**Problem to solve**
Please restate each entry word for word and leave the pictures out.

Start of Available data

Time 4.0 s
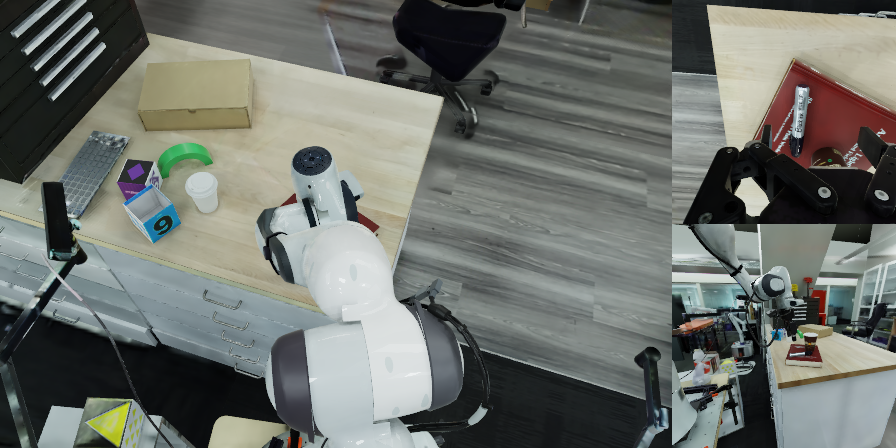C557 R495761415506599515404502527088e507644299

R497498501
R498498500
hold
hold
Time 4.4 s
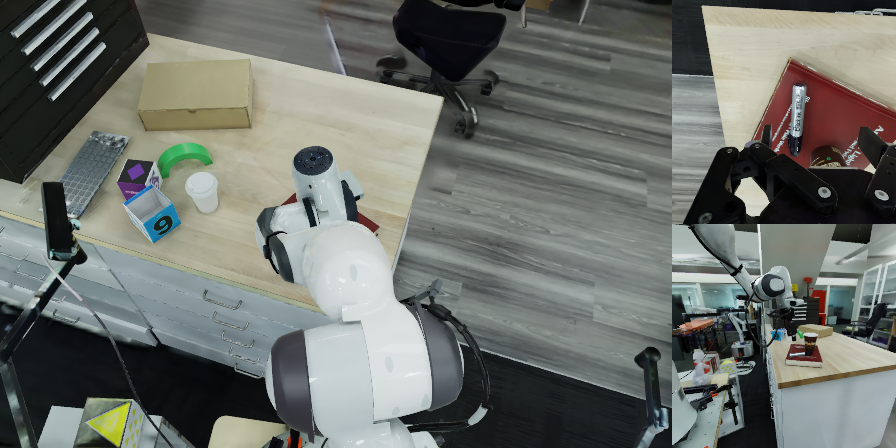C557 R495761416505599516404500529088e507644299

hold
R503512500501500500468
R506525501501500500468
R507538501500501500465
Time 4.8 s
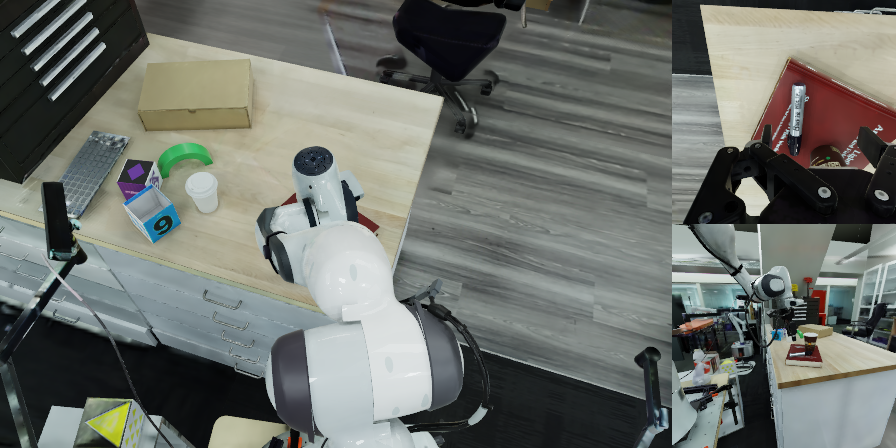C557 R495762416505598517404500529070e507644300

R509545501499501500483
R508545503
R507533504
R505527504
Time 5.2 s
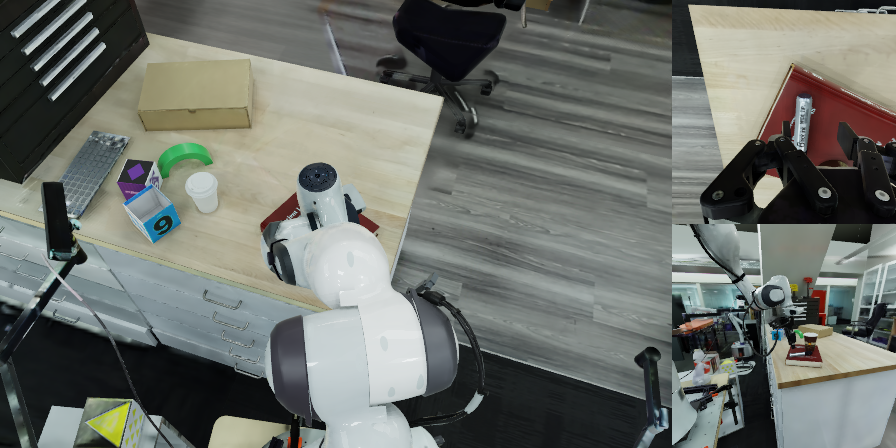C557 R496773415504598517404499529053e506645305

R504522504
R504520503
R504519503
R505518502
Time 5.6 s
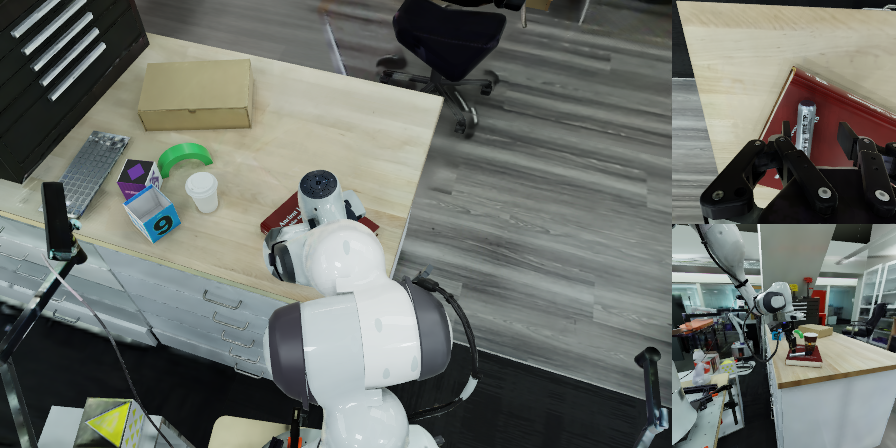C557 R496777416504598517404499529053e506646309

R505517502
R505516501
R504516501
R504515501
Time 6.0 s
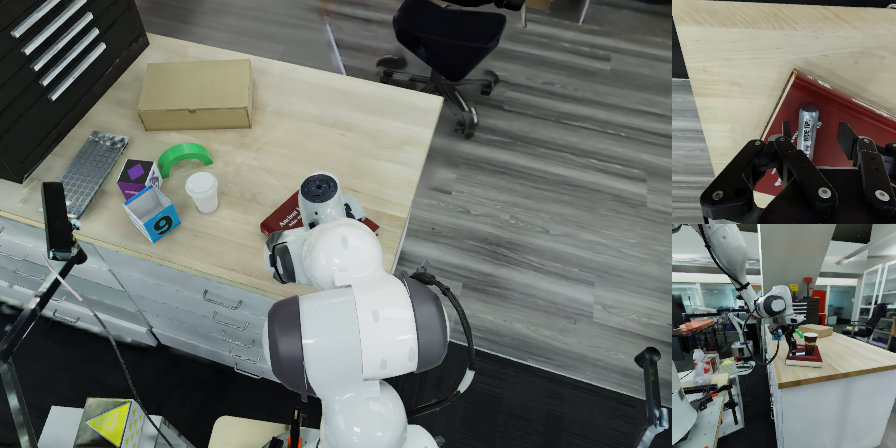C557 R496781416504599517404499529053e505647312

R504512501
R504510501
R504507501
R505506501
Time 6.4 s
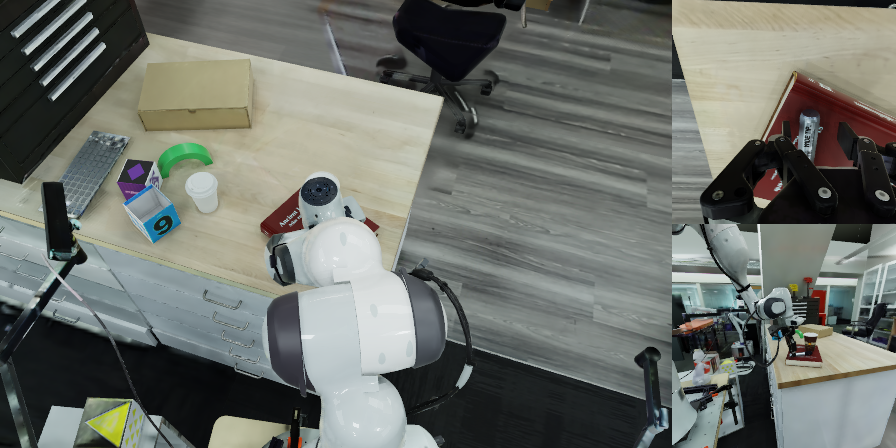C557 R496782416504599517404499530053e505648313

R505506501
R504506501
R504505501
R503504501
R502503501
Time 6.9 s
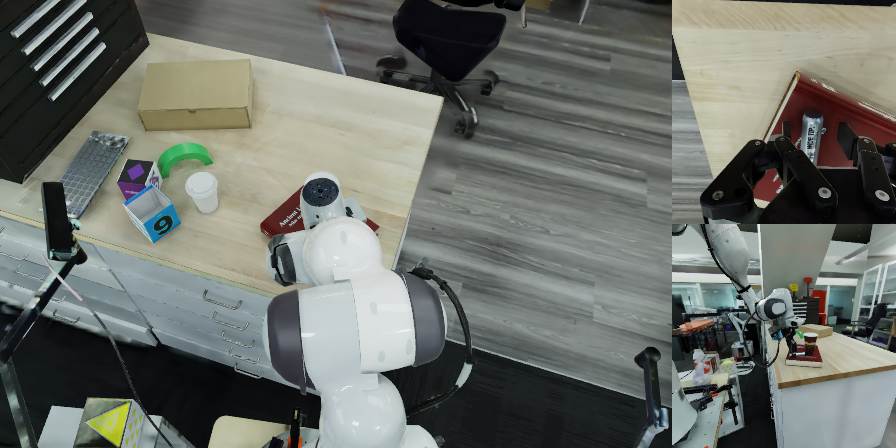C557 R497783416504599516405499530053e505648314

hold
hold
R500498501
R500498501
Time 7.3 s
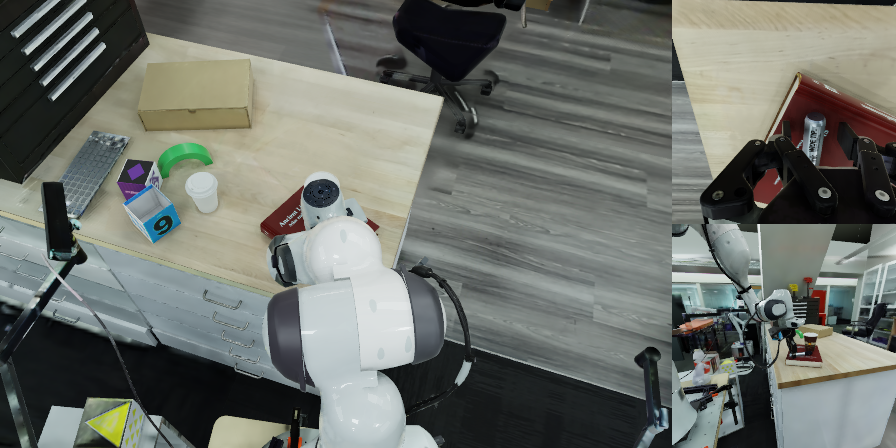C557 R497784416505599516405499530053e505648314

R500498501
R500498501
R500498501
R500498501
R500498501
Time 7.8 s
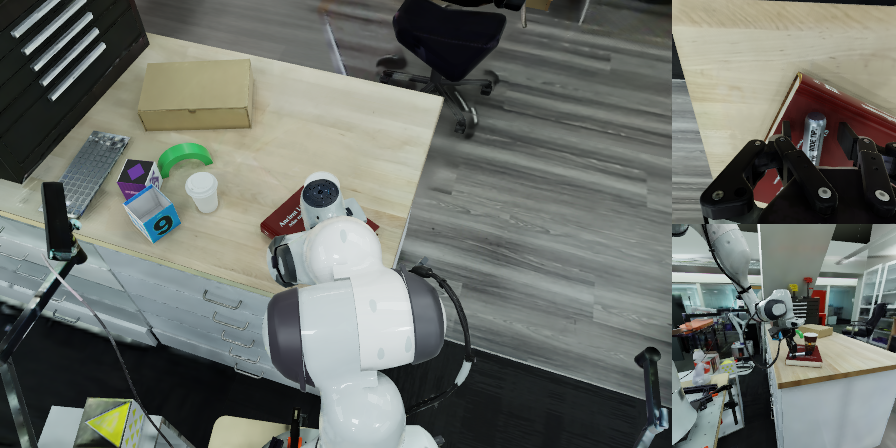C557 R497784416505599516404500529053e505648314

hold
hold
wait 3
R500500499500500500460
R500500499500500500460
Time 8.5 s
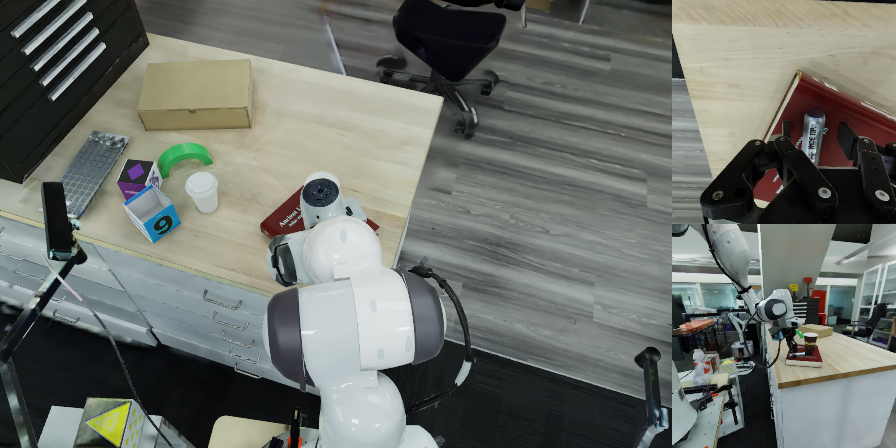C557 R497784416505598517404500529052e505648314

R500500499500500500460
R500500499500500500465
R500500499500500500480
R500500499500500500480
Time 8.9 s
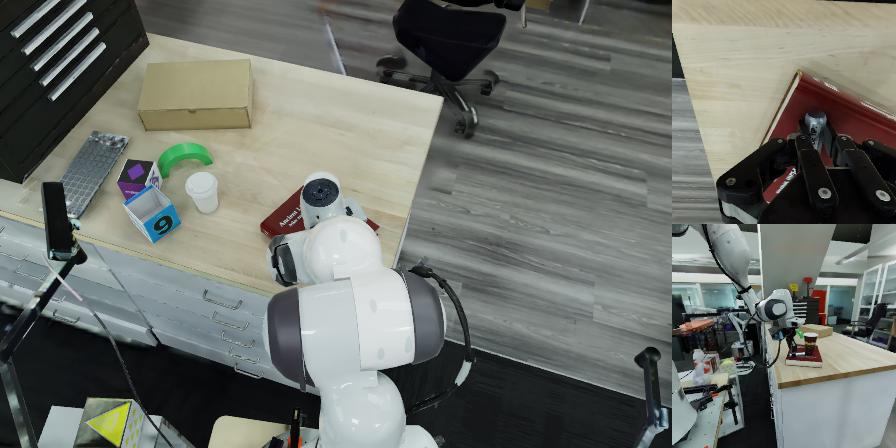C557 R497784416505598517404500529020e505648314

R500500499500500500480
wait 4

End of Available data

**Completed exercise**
Time 4.0 s
C557 R495761415506599515404502527088e507644299

R497498501
R498498500
hold
hold
Time 4.4 s
C557 R495761416505599516404500529088e507644299

hold
R503512500501500500468
R506525501501500500468
R507538501500501500465
Time 4.8 s
C557 R495762416505598517404500529070e507644300

R509545501499501500483
R508545503
R507533504
R505527504
Time 5.2 s
C557 R496773415504598517404499529053e506645305

R504522504
R504520503
R504519503
R505518502
Time 5.6 s
C557 R496777416504598517404499529053e506646309

R505517502
R505516501
R504516501
R504515501
Time 6.0 s
C557 R496781416504599517404499529053e505647312

R504512501
R504510501
R504507501
R505506501
Time 6.4 s
C557 R496782416504599517404499530053e505648313

R505506501
R504506501
R504505501
R503504501
R502503501
Time 6.9 s
C557 R497783416504599516405499530053e505648314

hold
hold
R500498501
R500498501
Time 7.3 s
C557 R497784416505599516405499530053e505648314

R500498501
R500498501
R500498501
R500498501
R500498501
Time 7.8 s
C557 R497784416505599516404500529053e505648314

hold
hold
wait 3
R500500499500500500460
R500500499500500500460
Time 8.5 s
C557 R497784416505598517404500529052e505648314

R500500499500500500460
R500500499500500500465
R500500499500500500480
R500500499500500500480
Time 8.9 s
C557 R497784416505598517404500529020e505648314

R500500499500500500480
wait 4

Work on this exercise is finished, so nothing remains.